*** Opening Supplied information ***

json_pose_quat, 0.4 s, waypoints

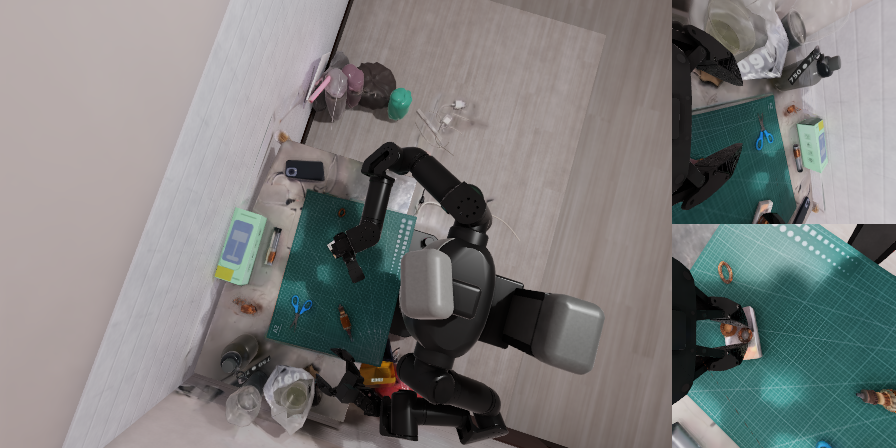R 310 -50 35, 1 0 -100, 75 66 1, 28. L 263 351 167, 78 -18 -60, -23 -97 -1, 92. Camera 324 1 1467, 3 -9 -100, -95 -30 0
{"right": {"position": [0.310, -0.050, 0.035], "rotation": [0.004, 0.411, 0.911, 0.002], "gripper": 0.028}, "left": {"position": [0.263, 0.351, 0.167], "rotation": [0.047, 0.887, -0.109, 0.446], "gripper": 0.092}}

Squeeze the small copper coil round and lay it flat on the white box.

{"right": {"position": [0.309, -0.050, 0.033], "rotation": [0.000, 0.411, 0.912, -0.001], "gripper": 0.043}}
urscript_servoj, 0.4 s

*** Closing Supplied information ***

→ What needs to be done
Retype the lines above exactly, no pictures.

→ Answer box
json_pose_quat, 0.4 s, waypoints

R 310 -50 35, 1 0 -100, 75 66 1, 28. L 263 351 167, 78 -18 -60, -23 -97 -1, 92. Camera 324 1 1467, 3 -9 -100, -95 -30 0
{"right": {"position": [0.310, -0.050, 0.035], "rotation": [0.004, 0.411, 0.911, 0.002], "gripper": 0.028}, "left": {"position": [0.263, 0.351, 0.167], "rotation": [0.047, 0.887, -0.109, 0.446], "gripper": 0.092}}

Squeeze the small copper coil round and lay it flat on the white box.

{"right": {"position": [0.309, -0.050, 0.033], "rotation": [0.000, 0.411, 0.912, -0.001], "gripper": 0.043}}
urscript_servoj, 0.4 s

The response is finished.